Au-delà des affaires qui concernent la famille Nétanyahou, la bataille entre les organes de presse est aussi rude et implacable sur plusieurs plans car de puissants intérêts financiers sont en jeu. Les petites histoires insignifiantes se conjuguent avec la haute politique et les affaires commerciales. Les magnats de la presse sont liés au pouvoir et influent sur la finance et certains journalistes profitent de la connivence.

Triste résultat : des articles et des reportages sont parfois tronqués, gonflés ou censurés selon le désir de l’un ou de l’autre.

Dans ce contexte malheureux, il est temps de remettre de l’ordre, et de suivre à la lettre les principes fondamentaux de la presse, ceux de la crédibilité, du sérieux, de l’éthique et de la déontologie.

Bien entendu, il ne s’agit pas de museler ou de censurer les journalistes, ni de bafouer la liberté de la presse, loin de là. Simplement, nous devons régler les relations Presse-Pouvoir, et redonner au journaliste la place honorable dans la société comme ce fut jadis et naguère.

Enfin, une note personnelle. Voilà plus de 50 ans que je vis dans le monde des médias. Durant toute cette longue carrière je n’ai jamais milité ou appartenu à un parti politique. Toutes mes nominations et mes titres professionnels au service de l’Etat ne furent jamais obtenus par des décisions à caractère politique.  

J’ai eu le privilège d’être correspondant et rédacteur en chef de la presse écrite et parlée israélienne et étrangère. J’ai enseigné le journalisme et les sciences de l’Information dans les universités et écrit de nombreux ouvrages, études, et milliers d’articles. Au fil des ans, j’ai connu à la fois de brillants et médiocres journalistes mais presque tous exerçaient le métier sans jamais exprimer une conviction politique précise. Ils n’utilisaient jamais un vocabulaire virulent, grossier et abject. Tout en critiquant sérieusement l’homme politique, ils respectaient scrupuleusement la fonction publique, ne prenaient jamais partie, et ne mêlaient jamais la famille et les affaires confidentielles et privées.

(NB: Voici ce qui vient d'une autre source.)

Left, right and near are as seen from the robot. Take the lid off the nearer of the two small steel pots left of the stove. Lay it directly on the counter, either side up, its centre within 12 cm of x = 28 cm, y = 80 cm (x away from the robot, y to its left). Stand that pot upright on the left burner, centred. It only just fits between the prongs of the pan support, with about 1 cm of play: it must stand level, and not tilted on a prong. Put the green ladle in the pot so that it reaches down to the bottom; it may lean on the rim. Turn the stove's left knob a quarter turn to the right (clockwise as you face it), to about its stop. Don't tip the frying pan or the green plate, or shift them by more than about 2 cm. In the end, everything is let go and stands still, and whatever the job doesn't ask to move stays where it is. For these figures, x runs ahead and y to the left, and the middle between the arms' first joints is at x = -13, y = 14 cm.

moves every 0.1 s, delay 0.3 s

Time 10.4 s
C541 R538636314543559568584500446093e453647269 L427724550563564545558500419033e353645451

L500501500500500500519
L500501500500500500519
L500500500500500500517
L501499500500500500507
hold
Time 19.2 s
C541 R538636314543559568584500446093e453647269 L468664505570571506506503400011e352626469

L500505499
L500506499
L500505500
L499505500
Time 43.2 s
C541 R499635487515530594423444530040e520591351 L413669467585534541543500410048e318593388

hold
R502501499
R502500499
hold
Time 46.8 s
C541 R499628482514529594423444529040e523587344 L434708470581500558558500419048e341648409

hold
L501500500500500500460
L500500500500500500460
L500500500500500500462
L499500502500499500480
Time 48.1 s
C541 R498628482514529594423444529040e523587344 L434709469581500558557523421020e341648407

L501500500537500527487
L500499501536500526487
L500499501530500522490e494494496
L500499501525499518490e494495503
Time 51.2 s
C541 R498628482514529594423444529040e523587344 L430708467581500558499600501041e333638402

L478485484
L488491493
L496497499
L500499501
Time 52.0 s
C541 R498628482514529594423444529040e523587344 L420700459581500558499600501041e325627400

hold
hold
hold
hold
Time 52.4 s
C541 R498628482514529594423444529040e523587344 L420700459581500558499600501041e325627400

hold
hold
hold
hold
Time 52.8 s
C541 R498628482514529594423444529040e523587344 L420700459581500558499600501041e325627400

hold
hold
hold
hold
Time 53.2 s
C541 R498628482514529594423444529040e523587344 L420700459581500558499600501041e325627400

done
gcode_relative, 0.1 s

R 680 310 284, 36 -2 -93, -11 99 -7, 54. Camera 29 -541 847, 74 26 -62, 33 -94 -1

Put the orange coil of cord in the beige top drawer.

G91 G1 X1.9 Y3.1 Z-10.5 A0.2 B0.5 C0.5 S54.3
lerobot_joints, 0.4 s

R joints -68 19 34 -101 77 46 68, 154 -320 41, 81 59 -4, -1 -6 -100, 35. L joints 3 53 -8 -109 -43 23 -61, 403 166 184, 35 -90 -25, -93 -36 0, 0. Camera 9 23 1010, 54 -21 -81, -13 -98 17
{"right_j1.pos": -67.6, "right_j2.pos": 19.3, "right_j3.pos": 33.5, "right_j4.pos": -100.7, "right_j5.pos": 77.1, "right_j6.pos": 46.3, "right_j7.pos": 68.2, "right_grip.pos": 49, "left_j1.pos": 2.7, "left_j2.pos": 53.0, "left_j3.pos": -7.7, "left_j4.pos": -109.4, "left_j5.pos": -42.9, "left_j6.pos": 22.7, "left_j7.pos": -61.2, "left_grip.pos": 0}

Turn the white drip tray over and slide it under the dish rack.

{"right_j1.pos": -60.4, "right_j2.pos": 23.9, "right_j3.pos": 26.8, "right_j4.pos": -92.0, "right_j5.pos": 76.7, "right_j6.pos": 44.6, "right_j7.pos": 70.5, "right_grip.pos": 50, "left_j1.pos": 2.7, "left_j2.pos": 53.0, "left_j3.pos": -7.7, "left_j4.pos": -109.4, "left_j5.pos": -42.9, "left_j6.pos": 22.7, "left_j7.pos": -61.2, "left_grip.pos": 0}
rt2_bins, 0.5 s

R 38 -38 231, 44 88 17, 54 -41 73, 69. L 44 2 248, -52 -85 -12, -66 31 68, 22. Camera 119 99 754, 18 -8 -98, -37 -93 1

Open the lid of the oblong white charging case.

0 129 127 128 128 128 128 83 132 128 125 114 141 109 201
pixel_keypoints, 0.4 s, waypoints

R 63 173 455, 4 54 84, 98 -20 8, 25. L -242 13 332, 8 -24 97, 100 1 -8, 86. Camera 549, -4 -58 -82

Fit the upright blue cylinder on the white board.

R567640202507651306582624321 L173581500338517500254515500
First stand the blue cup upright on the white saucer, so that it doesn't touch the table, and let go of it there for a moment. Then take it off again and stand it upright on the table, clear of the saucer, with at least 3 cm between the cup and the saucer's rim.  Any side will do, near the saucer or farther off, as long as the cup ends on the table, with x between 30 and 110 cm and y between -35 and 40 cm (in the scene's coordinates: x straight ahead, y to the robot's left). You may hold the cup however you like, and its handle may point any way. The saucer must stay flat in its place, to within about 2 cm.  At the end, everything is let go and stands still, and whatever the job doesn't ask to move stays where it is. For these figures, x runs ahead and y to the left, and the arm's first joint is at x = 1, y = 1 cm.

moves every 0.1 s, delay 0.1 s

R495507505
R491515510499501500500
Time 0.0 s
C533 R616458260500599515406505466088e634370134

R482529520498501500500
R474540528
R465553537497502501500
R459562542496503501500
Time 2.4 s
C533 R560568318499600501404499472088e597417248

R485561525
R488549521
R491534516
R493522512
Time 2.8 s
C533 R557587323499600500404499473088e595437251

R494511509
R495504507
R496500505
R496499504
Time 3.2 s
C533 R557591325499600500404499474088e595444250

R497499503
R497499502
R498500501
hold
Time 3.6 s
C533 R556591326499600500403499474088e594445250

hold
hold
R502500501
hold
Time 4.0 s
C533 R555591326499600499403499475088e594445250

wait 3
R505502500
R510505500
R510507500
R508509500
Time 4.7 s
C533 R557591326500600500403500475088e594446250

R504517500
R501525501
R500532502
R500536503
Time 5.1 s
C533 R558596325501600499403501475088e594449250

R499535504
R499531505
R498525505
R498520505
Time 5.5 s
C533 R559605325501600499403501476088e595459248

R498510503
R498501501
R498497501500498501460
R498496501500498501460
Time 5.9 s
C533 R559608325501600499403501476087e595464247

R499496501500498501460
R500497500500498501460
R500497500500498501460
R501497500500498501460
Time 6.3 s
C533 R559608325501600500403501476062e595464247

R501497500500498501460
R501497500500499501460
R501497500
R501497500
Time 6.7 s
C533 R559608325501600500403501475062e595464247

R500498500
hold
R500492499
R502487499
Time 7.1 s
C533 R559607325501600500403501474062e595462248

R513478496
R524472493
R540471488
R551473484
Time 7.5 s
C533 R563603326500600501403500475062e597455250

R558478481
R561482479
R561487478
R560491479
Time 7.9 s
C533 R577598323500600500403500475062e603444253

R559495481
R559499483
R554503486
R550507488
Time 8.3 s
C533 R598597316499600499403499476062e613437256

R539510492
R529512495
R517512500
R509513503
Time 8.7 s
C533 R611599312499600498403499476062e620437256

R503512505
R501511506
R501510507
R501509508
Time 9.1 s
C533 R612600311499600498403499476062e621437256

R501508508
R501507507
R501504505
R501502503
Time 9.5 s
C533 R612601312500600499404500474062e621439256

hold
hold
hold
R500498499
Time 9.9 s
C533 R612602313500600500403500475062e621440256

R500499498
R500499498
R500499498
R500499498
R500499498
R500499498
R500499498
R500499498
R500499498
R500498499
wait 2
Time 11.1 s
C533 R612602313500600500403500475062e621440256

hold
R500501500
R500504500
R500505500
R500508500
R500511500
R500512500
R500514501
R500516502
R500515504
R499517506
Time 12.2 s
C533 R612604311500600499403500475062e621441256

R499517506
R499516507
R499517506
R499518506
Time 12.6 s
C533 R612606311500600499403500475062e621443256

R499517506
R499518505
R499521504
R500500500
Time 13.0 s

Ce journalisme hélas n’existe plus. Des avocats, blogueurs et intellectuels, des conseillers et stratèges en communication, des militants de droite comme de gauche banalisent le métier et diffusent souvent de la propagande ou de fausses nouvelles. Ils transforment le débat en un dialogue de sourds, en une cacophonie désagréable.

Ils ne peuvent remplacer les professionnels. Leur place est dans les tribunes libres non dans les rédactions des journaux.

Pour devenir un véritable journaliste il est bien temps de se munir d’un diplôme et d’un permis tel un juriste ou un médecin.